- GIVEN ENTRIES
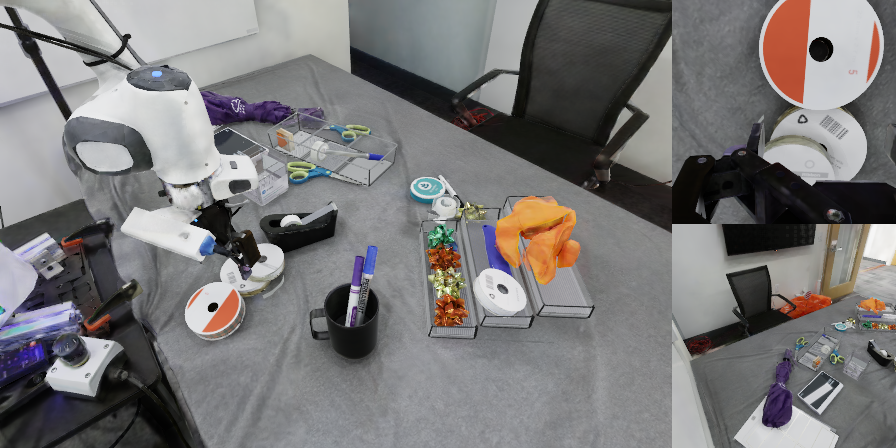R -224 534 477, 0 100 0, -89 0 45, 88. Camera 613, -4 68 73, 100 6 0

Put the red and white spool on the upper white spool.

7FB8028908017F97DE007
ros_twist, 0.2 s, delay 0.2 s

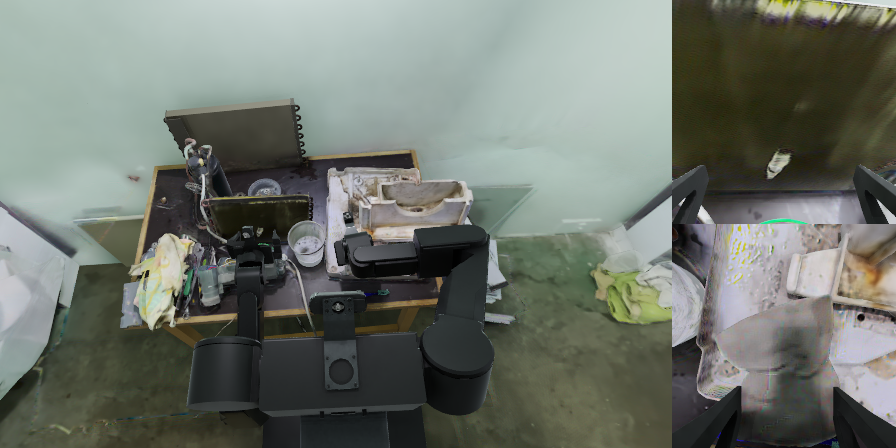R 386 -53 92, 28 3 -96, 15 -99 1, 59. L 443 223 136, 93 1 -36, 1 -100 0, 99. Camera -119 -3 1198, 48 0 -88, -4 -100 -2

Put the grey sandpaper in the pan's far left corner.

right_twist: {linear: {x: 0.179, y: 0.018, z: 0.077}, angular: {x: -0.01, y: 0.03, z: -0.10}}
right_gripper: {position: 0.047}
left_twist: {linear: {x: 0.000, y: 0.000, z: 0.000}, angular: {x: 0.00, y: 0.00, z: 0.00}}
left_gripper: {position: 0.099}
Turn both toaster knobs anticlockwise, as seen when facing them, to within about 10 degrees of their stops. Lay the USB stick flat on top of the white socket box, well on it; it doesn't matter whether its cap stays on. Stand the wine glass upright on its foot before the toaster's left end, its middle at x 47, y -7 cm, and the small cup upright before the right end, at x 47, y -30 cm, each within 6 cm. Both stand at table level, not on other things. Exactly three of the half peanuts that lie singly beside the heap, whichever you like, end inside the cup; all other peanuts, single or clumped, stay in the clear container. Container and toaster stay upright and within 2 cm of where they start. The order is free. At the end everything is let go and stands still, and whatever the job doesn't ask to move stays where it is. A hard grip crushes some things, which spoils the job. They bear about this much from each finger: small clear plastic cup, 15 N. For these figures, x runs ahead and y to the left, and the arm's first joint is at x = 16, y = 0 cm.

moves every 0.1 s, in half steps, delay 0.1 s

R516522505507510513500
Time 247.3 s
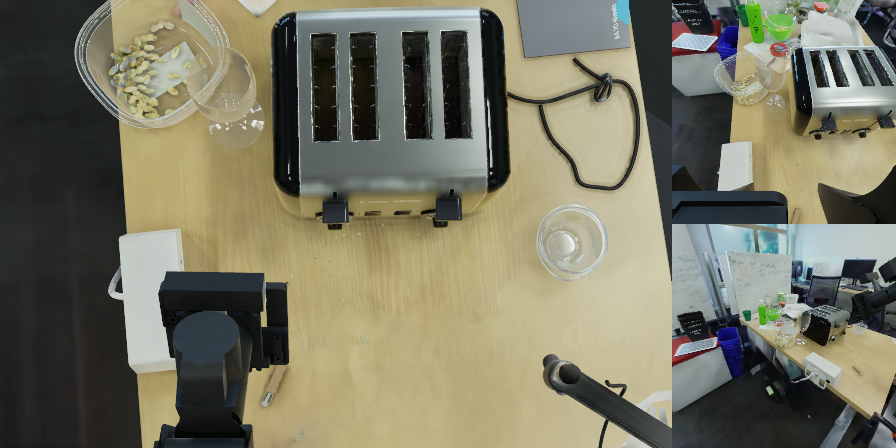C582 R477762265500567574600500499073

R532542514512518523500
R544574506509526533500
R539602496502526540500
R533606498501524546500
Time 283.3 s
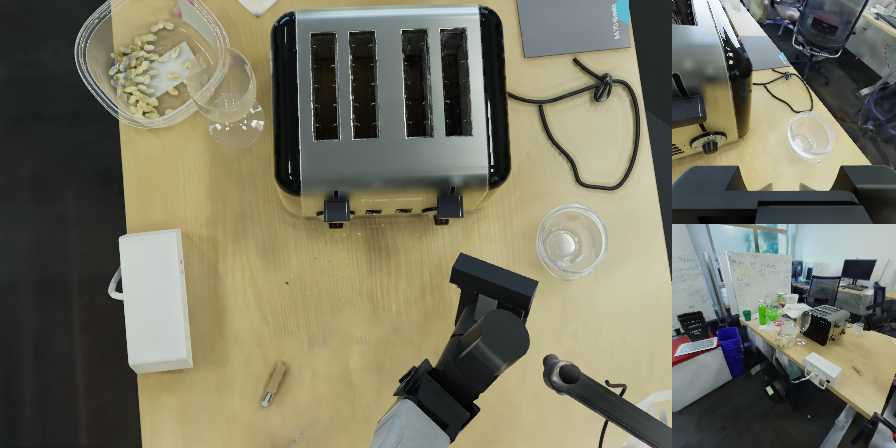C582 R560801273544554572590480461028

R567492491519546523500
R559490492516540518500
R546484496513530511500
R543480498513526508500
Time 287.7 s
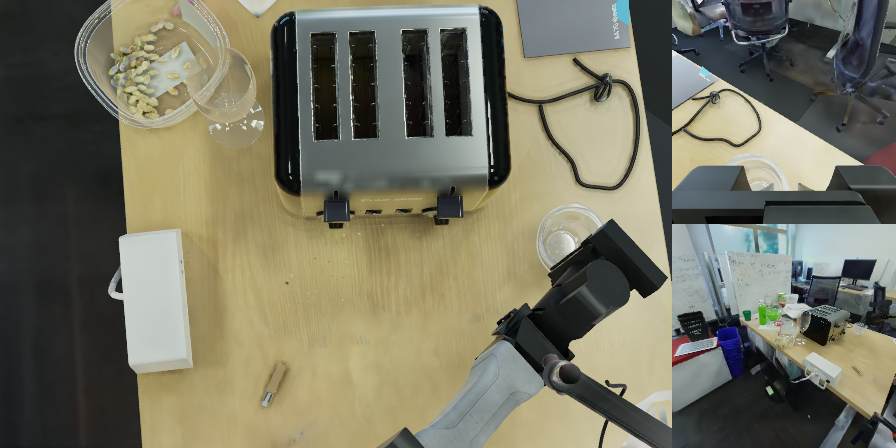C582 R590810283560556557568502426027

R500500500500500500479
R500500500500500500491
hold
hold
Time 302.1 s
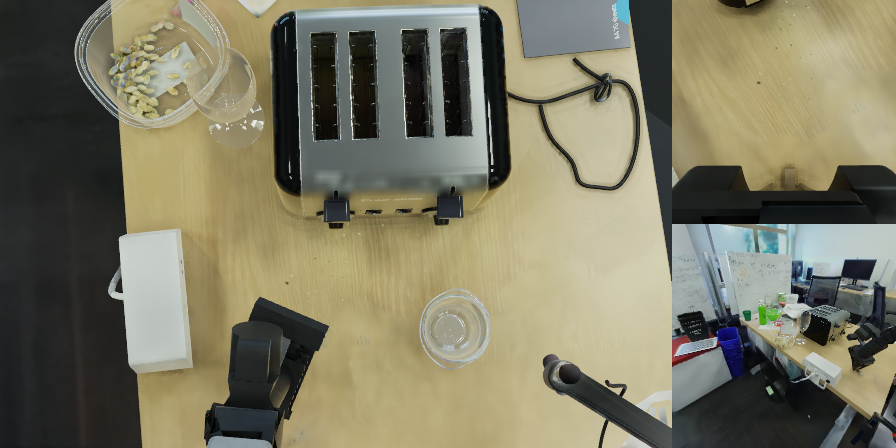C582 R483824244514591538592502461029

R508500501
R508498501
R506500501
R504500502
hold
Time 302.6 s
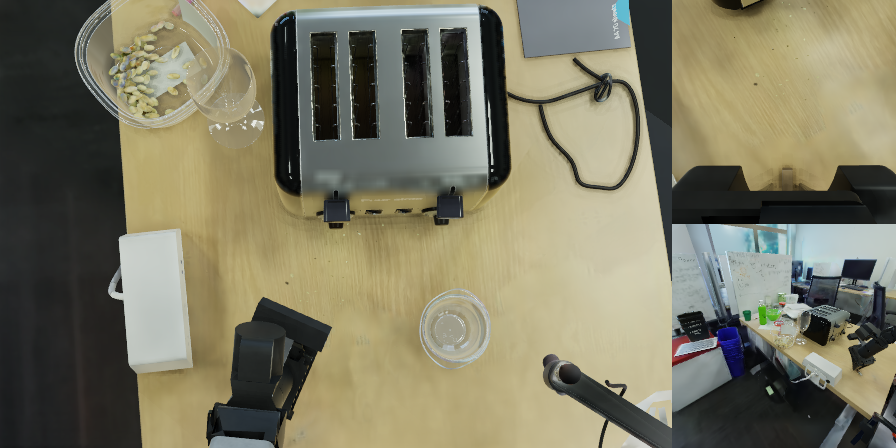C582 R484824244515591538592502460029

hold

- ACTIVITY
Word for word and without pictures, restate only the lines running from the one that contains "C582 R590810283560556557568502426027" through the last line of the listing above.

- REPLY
C582 R590810283560556557568502426027

R500500500500500500479
R500500500500500500491
hold
hold
Time 302.1 s
C582 R483824244514591538592502461029

R508500501
R508498501
R506500501
R504500502
hold
Time 302.6 s
C582 R484824244515591538592502460029

hold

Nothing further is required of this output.